Neighborhood Rosary Group

Mary’s mission is always to lead her children to a deeper union with her Divine Son. She was entrusted with this particular mission by Jesus Himself when He looked down on her adoring and sorrowful face at the foot of His cross.

With His dying breath He said, “Mother, behold your son. Son behold your mother.”

Standing there, eyes riveted on Her beloved Son, Mary was engulfed in a fathomless anguish. John, the apostle, held her up, supporting her as she watched Jesus’ final agony. In their grief and their love for Jesus, Mary and John’s hearts were united.

Jesus was returning to His heavenly Father but He would not leave us orphans. Mary had cared for His every need throughout His earthly life, now He was giving His mother, not just to John, but to all of humanity so that she might do the same for us.  Who better to fulfill this mission than the Mother of God herself?

Yet, though we may know all of this, we often act as if we are orphans. When we hear the terrible headlines of the day and fear the future, we can easily find ourselves believing that evil’s triumph, at least in the short term, is inevitable.

Personally, I know that I have often struggled, especially in the wake of the Sandy Hook massacre and the Boston bombings, to believe that my measly prayers could have made even a dent in the tide of evil that appeared to be swamping our beloved country. From talking with others, I realized that many of us seemed to be dispirited and grappling with a sense of hopelessness.

Then in April of 2013, when our family was visited by one of several  traveling images of Our Lady of Guadalupe,things began to shift. These traveling images, exact photographic replicas of the tilma hanging in the basilica in Mexico, have been associated with many conversions and healings, both spiritual and physical, as well as other interesting phenomena.

On the Feast of the Annunciation, I met a neighbor I barely knew in the parking lot of  our local parish. I felt inspired to ask John if he would like the traveling image to visit his home that night. He agreed, and within a few minutes, Mary was ensconced in his living room, much to his wife, Donna’s,  immense surprise.

I returned home, but within two hours, Donna called and said excitedly that my family needed to come right over – something incredible was happening!  We rushed over to discover that the street in front of their little home was lined with cars and her living room was filled with people praying with the image of Our Lady. It was a very moving scene. Somehow, in response to a few quick calls from Donna, neighbors  were arriving non-stop to see Mary. Witnessing this surprising and encouraging scene, it was suggested that perhaps we could start a weekly neighborhood rosary group.

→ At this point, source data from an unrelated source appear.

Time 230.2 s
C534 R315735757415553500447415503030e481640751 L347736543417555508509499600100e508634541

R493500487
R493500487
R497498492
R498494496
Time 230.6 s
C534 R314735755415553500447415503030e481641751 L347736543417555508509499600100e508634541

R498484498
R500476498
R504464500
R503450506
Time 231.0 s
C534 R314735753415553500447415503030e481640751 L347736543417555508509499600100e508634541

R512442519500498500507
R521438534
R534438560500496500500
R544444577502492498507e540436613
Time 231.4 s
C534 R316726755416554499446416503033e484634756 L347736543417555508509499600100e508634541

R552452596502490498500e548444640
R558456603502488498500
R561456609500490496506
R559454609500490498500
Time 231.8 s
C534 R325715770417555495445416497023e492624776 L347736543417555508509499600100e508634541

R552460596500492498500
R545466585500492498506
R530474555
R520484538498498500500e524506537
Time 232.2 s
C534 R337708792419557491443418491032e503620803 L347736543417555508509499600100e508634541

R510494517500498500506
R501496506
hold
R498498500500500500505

The following month, we began to meet each Thursday night in each other’s homes for one hour to pray the rosary for the needs of our neighborhood.  The idea of bringing light to those in darkness, right there in our own area, inspired us all. To pray for our world, and our nation are of course important, but to pray for our particular area, the place where God has sent us to live, seemed to be what Mary was asking of us.

Each week, we now gather to lift up those we do know, in our families and circle of friends, but most importantly we gather to pray for those we may never know. We ask God to bring His powerful grace to our neighbors, whoever they may be. We ask that He lift up the forsaken, the lost and lonely, those who have turned their backs on God, those who might be ill, or addicted, or in a crisis pregnancy. We pray for the protection of the teachers and the children in the surrounding schools and for the police, the fireman and the clergy. In short, we pray however the Holy Spirit leads us and many beautiful blessings have already resulted from this weekly hour of power.

For one thing, over the year since we have begun praying together, we have gotten to know lots of our neighbors and our prayer community has grown as word of our meetings has spread. Many in our area who cannot attend ask us to pray for them and their needs, and we frequently hear that they are grateful to us for our support and concern as well as for answered prayers.

In fact, other neighborhoods have begun forming their own prayer groups and word has even spread to a young man incarcerated in another state. This prisoner has only just rediscovered his childhood faith and through the encouragement of someone in one of our neighboring rosary groups, he has courageously begun his own “neighborhood” rosary group. Inspired to pray the rosary for the renewal and transformation of all who work and live within those walls, he has stepped out in faith and asked other prisoners to join him. Already, the prison is feeling the positive effects of Mary’s motherly love. “Coincidentally,” the prison is called Guadalupe Prison.

If you are interested in starting a neighborhood rosary group in your area, please see the page entitled Neighborhood Rosary Group DIY.

Our Lady of Guadalupe, pray for us all!